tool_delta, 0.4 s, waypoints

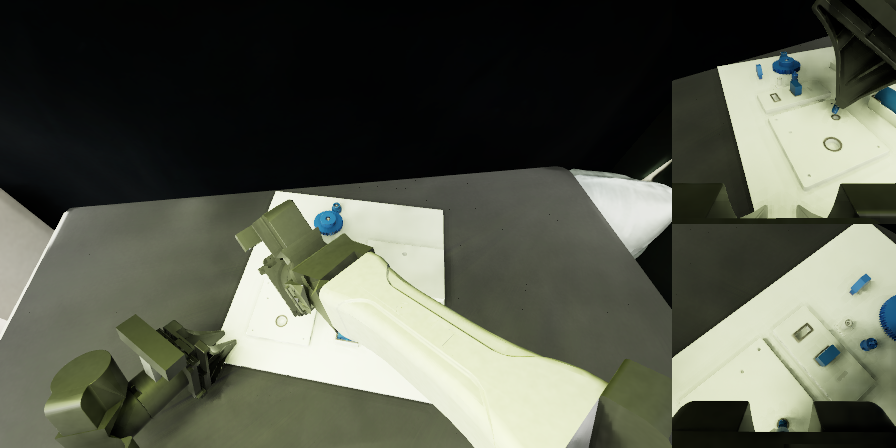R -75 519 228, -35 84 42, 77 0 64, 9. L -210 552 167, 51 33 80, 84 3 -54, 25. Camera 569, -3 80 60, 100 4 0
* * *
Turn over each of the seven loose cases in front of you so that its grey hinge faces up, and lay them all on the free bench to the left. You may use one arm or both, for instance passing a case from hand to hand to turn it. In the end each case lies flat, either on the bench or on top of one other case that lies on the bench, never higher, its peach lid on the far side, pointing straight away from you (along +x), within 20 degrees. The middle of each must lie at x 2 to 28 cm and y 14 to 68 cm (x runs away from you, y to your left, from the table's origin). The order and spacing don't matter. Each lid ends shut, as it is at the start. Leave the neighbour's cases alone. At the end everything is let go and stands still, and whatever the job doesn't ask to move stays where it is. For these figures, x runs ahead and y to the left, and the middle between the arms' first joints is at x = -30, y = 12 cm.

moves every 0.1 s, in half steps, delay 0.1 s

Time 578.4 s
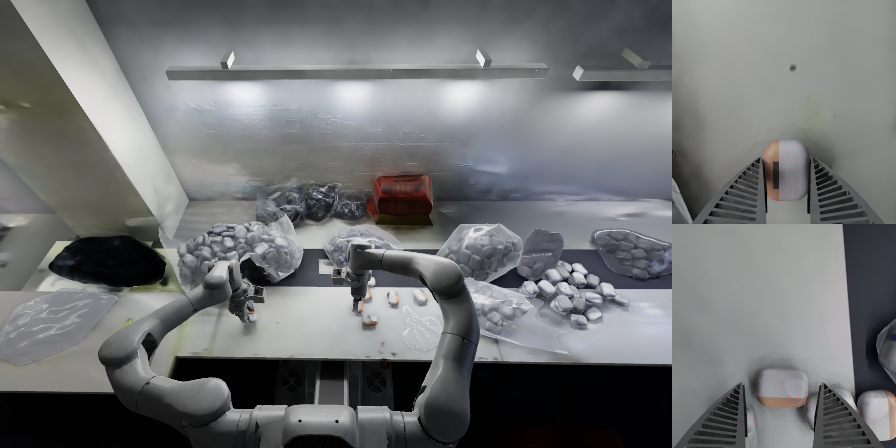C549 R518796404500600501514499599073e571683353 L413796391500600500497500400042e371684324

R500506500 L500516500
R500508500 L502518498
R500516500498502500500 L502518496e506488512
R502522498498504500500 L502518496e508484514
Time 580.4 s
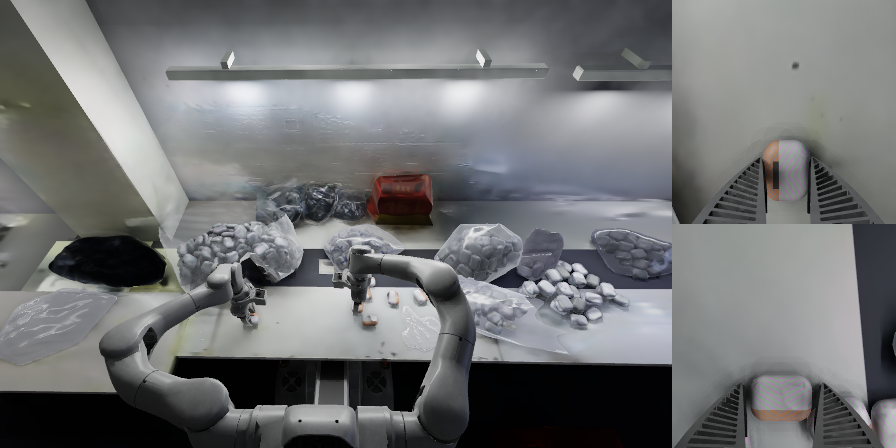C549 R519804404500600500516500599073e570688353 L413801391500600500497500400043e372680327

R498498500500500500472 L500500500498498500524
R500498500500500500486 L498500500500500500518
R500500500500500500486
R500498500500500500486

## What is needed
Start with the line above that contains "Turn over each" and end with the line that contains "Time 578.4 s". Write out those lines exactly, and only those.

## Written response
Turn over each of the seven loose cases in front of you so that its grey hinge faces up, and lay them all on the free bench to the left. You may use one arm or both, for instance passing a case from hand to hand to turn it. In the end each case lies flat, either on the bench or on top of one other case that lies on the bench, never higher, its peach lid on the far side, pointing straight away from you (along +x), within 20 degrees. The middle of each must lie at x 2 to 28 cm and y 14 to 68 cm (x runs away from you, y to your left, from the table's origin). The order and spacing don't matter. Each lid ends shut, as it is at the start. Leave the neighbour's cases alone. At the end everything is let go and stands still, and whatever the job doesn't ask to move stays where it is. For these figures, x runs ahead and y to the left, and the middle between the arms' first joints is at x = -30, y = 12 cm.

moves every 0.1 s, in half steps, delay 0.1 s

Time 578.4 s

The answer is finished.